Con la crisi economica indotta dal coronavirus, è tornato a salire improvvisamente il numero dei compro oro, dopo anni in cui il loro numero aveva evidenziato una notevole discesa. In particolare sono aumentate le operazioni che li vedono coinvolti, secondo un rapporto del Codacons. Un trend che si è registrato in concomitanza con la crisi dei banco pegni, segno evidente che molti di coloro che cedono l’oro non sperano più di poterlo disimpegnare.

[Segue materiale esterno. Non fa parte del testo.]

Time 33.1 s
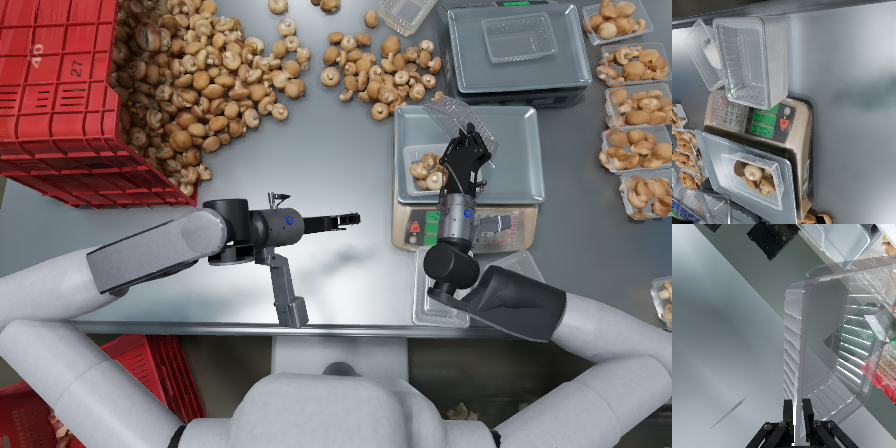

Proprio la tendenza in atto, però, consiglia la massima prudenza da parte di chi intende vendere il proprio oro. Basta infatti leggere gli articoli di giornale per appurare la presenza di un gran numero di attività abusive. Ovvero aperte da persone le quali non hanno eccessivi scrupoli nel violare la legge. Dalle quali, quindi, ci si può attendere comportamenti tesi a sfruttare senza alcuno scrupolo le difficoltà in cui si dibattono attualmente molti nostri connazionali.

Il modo migliore per evitare il contatto con questi operatori, spesso collusi con la criminalità organizzata, consiste nel seguire una serie di comportamenti virtuosi. Gli stessi del resto indicati all’uopo da esperti, compro oro seri e forze dell’ordine. Non farlo può esporre i clienti a rischi di non poco conto.